Should there be any hard disk space left and you have Powerquest's tool DriveImage
that has been reviewed in the previous article (or DriveCopy from the same manufacturer
that has limited features, but also supports HPFS in the current version), I'd recommend
creating another partition to place the image files of all the other partitions
on. Formatting this partition as FAT is mandatory though, as the DOS program DriveImage
won't be able to recognize the partition and fail upon saving images otherwise.

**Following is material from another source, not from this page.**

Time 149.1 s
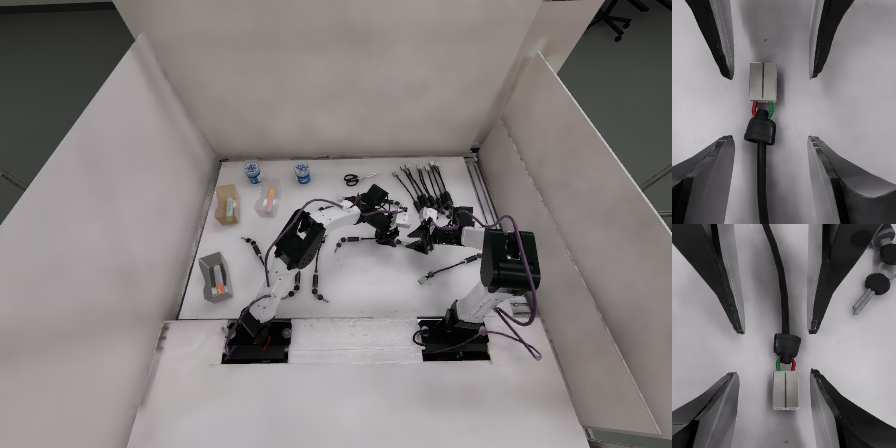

Using these image files, restoring a damaged system in a reliable way is a matter
of few minutes and there is no need of complex re-installations of the operating
system and application software. In case repair is needed be sure to follow the
correct order of the partitions though, since the drive letters are going to differ
otherwise which will result in system inoperability. Also, the FAT partition won't
be bootable unless it is placed at the beginning of the hard disk, but this should
not be too hard to endure.
If a user has a system with two hard drives available, there are more options.

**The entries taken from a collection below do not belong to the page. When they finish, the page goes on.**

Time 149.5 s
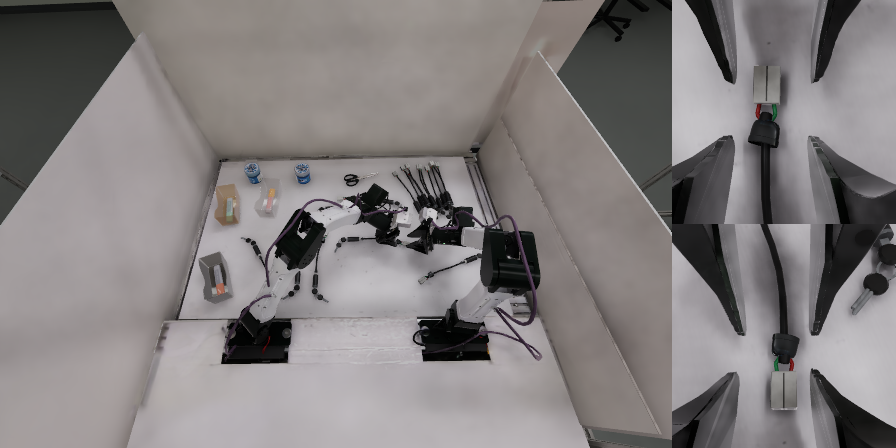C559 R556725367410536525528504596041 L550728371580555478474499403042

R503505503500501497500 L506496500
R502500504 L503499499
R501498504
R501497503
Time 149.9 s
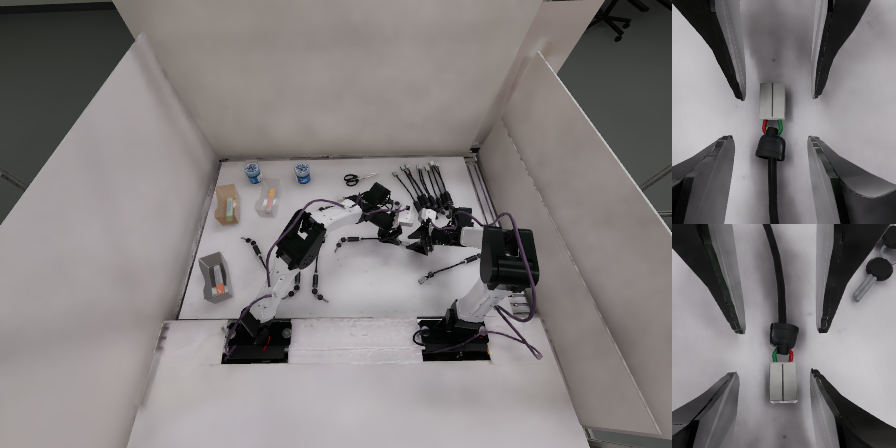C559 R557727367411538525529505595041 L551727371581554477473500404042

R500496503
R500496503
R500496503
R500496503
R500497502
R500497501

In this case different releases of OS/2 Warp and eComStation can be installed and
operated via IBM boot manager (or a similar third-party product) - something which
is especially interesting for developers who want to test-drive their software on
several operating system versions. I am going to discuss an example for such a configuration
in the following. The machine, an IBM 9577-STG, is equipped with two SCSI controllers,
one is used to drive the two internal hard disks. Besides an older 1 GB IBM DPES-31080
hard disk, working as Fast SCSI-2, a current 9.1 GB hard disk IBM DDYS-T09170 does
its work, which follows the Ultra 3 Wide-SCSI standard. Since the SCSI bus system
has been designed in a way that slower components don't have a negative effect on
faster ones and every hard disk is run with the highest possible speed, the slower
SCSI-2 disk can't slow down the dramatically faster new hard disk. The machine's
setup in this example is the following (see figure 1): Besides the boot manager
the first, faster hard disk contains two primary partitions formatted as HPFS, namely
the system partitions for OS/2 Warp 3 and eComStation. The applications are located
in a logical drive formatted as HPFS, which can be accessed from both operating
systems. Another logical drive in this extended partition contains different DriveImage
hard disk images. This drive has been formatted with the FAT file system. The slower
second hard disk only carries a single HPFS partition on which OS/2 Warp 4.51 has
found a home. This hard disk, too, has access to the application partition on the
first hard disk resulting in a remarkable advantage in startup and operating speed
compared to storing on the slow drive. In addition, the swap file of OS/2 Warp 4.51
has been re-located from drive D: (the slow Fast SCSI-2 disk) to the faster first
disk, resulting in another speed-up.
There is no pure data partition here, because thanks to regularly updated DriveImage
files and created CD-ROM images adequate data security is ensured. Furthermore,
SCSI subsystems offer substantially better hard disk hardware with distinctly fewer
failure intervals than EIDE systems, so from my experience one can do without some
redundant systems.
Finally I would like to point out that with the right hard drive partitioning, careful configuration of the overall-system, usage of high-class components (SCSI instead of EIDE, ECC memory, etc.) and regular maintenance of each partition, an OS/2 Warp or eComStation system can be in use for several years without data loss or costly reconstruction. This is another example of "those who buy cheap buy expensive" and for the sake of data security and integrity a more costly configuration is usually preferable to that which may look cheapest first.